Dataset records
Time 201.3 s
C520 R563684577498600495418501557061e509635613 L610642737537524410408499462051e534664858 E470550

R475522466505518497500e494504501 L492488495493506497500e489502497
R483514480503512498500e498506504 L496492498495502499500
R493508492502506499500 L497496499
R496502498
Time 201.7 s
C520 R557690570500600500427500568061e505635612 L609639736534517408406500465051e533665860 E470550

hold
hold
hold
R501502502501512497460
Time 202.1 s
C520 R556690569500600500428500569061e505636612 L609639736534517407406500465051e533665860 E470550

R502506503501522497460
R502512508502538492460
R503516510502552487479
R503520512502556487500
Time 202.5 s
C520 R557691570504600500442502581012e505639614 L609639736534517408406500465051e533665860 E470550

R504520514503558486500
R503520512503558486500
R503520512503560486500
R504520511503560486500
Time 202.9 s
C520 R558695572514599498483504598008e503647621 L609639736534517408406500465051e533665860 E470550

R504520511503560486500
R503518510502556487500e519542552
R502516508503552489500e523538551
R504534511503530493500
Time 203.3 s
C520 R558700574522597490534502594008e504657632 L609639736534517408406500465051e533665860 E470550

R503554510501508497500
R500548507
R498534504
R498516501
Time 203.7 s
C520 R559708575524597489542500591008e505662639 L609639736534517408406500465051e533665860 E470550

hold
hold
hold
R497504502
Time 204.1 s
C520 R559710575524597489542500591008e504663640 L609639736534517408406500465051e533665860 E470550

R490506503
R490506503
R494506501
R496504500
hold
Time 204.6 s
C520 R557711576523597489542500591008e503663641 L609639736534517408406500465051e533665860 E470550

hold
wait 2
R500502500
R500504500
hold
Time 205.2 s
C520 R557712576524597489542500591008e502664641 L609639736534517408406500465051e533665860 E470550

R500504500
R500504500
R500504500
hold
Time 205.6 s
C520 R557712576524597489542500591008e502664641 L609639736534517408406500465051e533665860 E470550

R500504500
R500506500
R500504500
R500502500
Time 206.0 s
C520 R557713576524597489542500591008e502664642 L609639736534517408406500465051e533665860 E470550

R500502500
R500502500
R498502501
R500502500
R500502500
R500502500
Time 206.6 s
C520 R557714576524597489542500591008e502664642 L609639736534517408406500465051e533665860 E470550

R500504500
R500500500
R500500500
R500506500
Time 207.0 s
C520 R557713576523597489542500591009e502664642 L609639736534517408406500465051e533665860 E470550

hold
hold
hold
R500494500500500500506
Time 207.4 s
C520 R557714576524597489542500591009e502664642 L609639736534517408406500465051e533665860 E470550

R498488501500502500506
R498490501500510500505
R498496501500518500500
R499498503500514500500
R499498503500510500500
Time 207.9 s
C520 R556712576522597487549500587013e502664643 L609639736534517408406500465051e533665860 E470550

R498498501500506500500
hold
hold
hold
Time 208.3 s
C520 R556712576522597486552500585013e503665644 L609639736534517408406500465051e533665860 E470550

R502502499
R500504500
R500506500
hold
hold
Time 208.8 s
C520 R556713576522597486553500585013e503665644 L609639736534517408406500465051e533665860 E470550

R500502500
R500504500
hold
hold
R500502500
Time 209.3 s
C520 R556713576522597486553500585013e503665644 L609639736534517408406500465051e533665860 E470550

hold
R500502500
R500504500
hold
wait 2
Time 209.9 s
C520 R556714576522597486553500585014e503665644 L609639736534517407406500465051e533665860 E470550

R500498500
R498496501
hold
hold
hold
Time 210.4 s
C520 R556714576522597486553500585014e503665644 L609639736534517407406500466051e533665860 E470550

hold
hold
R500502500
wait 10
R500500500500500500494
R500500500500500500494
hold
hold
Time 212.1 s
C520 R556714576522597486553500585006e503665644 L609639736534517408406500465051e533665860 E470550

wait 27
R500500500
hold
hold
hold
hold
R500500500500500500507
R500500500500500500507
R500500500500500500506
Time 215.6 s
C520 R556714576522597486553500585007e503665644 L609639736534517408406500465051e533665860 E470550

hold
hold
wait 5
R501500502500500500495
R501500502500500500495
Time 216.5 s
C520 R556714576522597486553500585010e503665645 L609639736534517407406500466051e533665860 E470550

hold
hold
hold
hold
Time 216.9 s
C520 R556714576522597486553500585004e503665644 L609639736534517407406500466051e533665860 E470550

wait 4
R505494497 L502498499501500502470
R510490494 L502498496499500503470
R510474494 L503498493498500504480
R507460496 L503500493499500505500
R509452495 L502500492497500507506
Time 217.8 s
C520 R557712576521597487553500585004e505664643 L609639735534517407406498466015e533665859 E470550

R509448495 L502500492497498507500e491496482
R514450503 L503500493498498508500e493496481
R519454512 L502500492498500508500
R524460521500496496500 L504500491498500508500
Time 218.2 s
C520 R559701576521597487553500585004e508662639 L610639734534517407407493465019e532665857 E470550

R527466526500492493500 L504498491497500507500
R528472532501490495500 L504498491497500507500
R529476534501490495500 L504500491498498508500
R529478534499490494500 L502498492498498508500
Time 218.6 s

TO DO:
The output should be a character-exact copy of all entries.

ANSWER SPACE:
Time 201.3 s
C520 R563684577498600495418501557061e509635613 L610642737537524410408499462051e534664858 E470550

R475522466505518497500e494504501 L492488495493506497500e489502497
R483514480503512498500e498506504 L496492498495502499500
R493508492502506499500 L497496499
R496502498
Time 201.7 s
C520 R557690570500600500427500568061e505635612 L609639736534517408406500465051e533665860 E470550

hold
hold
hold
R501502502501512497460
Time 202.1 s
C520 R556690569500600500428500569061e505636612 L609639736534517407406500465051e533665860 E470550

R502506503501522497460
R502512508502538492460
R503516510502552487479
R503520512502556487500
Time 202.5 s
C520 R557691570504600500442502581012e505639614 L609639736534517408406500465051e533665860 E470550

R504520514503558486500
R503520512503558486500
R503520512503560486500
R504520511503560486500
Time 202.9 s
C520 R558695572514599498483504598008e503647621 L609639736534517408406500465051e533665860 E470550

R504520511503560486500
R503518510502556487500e519542552
R502516508503552489500e523538551
R504534511503530493500
Time 203.3 s
C520 R558700574522597490534502594008e504657632 L609639736534517408406500465051e533665860 E470550

R503554510501508497500
R500548507
R498534504
R498516501
Time 203.7 s
C520 R559708575524597489542500591008e505662639 L609639736534517408406500465051e533665860 E470550

hold
hold
hold
R497504502
Time 204.1 s
C520 R559710575524597489542500591008e504663640 L609639736534517408406500465051e533665860 E470550

R490506503
R490506503
R494506501
R496504500
hold
Time 204.6 s
C520 R557711576523597489542500591008e503663641 L609639736534517408406500465051e533665860 E470550

hold
wait 2
R500502500
R500504500
hold
Time 205.2 s
C520 R557712576524597489542500591008e502664641 L609639736534517408406500465051e533665860 E470550

R500504500
R500504500
R500504500
hold
Time 205.6 s
C520 R557712576524597489542500591008e502664641 L609639736534517408406500465051e533665860 E470550

R500504500
R500506500
R500504500
R500502500
Time 206.0 s
C520 R557713576524597489542500591008e502664642 L609639736534517408406500465051e533665860 E470550

R500502500
R500502500
R498502501
R500502500
R500502500
R500502500
Time 206.6 s
C520 R557714576524597489542500591008e502664642 L609639736534517408406500465051e533665860 E470550

R500504500
R500500500
R500500500
R500506500
Time 207.0 s
C520 R557713576523597489542500591009e502664642 L609639736534517408406500465051e533665860 E470550

hold
hold
hold
R500494500500500500506
Time 207.4 s
C520 R557714576524597489542500591009e502664642 L609639736534517408406500465051e533665860 E470550

R498488501500502500506
R498490501500510500505
R498496501500518500500
R499498503500514500500
R499498503500510500500
Time 207.9 s
C520 R556712576522597487549500587013e502664643 L609639736534517408406500465051e533665860 E470550

R498498501500506500500
hold
hold
hold
Time 208.3 s
C520 R556712576522597486552500585013e503665644 L609639736534517408406500465051e533665860 E470550

R502502499
R500504500
R500506500
hold
hold
Time 208.8 s
C520 R556713576522597486553500585013e503665644 L609639736534517408406500465051e533665860 E470550

R500502500
R500504500
hold
hold
R500502500
Time 209.3 s
C520 R556713576522597486553500585013e503665644 L609639736534517408406500465051e533665860 E470550

hold
R500502500
R500504500
hold
wait 2
Time 209.9 s
C520 R556714576522597486553500585014e503665644 L609639736534517407406500465051e533665860 E470550

R500498500
R498496501
hold
hold
hold
Time 210.4 s
C520 R556714576522597486553500585014e503665644 L609639736534517407406500466051e533665860 E470550

hold
hold
R500502500
wait 10
R500500500500500500494
R500500500500500500494
hold
hold
Time 212.1 s
C520 R556714576522597486553500585006e503665644 L609639736534517408406500465051e533665860 E470550

wait 27
R500500500
hold
hold
hold
hold
R500500500500500500507
R500500500500500500507
R500500500500500500506
Time 215.6 s
C520 R556714576522597486553500585007e503665644 L609639736534517408406500465051e533665860 E470550

hold
hold
wait 5
R501500502500500500495
R501500502500500500495
Time 216.5 s
C520 R556714576522597486553500585010e503665645 L609639736534517407406500466051e533665860 E470550

hold
hold
hold
hold
Time 216.9 s
C520 R556714576522597486553500585004e503665644 L609639736534517407406500466051e533665860 E470550

wait 4
R505494497 L502498499501500502470
R510490494 L502498496499500503470
R510474494 L503498493498500504480
R507460496 L503500493499500505500
R509452495 L502500492497500507506
Time 217.8 s
C520 R557712576521597487553500585004e505664643 L609639735534517407406498466015e533665859 E470550

R509448495 L502500492497498507500e491496482
R514450503 L503500493498498508500e493496481
R519454512 L502500492498500508500
R524460521500496496500 L504500491498500508500
Time 218.2 s
C520 R559701576521597487553500585004e508662639 L610639734534517407407493465019e532665857 E470550

R527466526500492493500 L504498491497500507500
R528472532501490495500 L504498491497500507500
R529476534501490495500 L504500491498498508500
R529478534499490494500 L502498492498498508500
Time 218.6 s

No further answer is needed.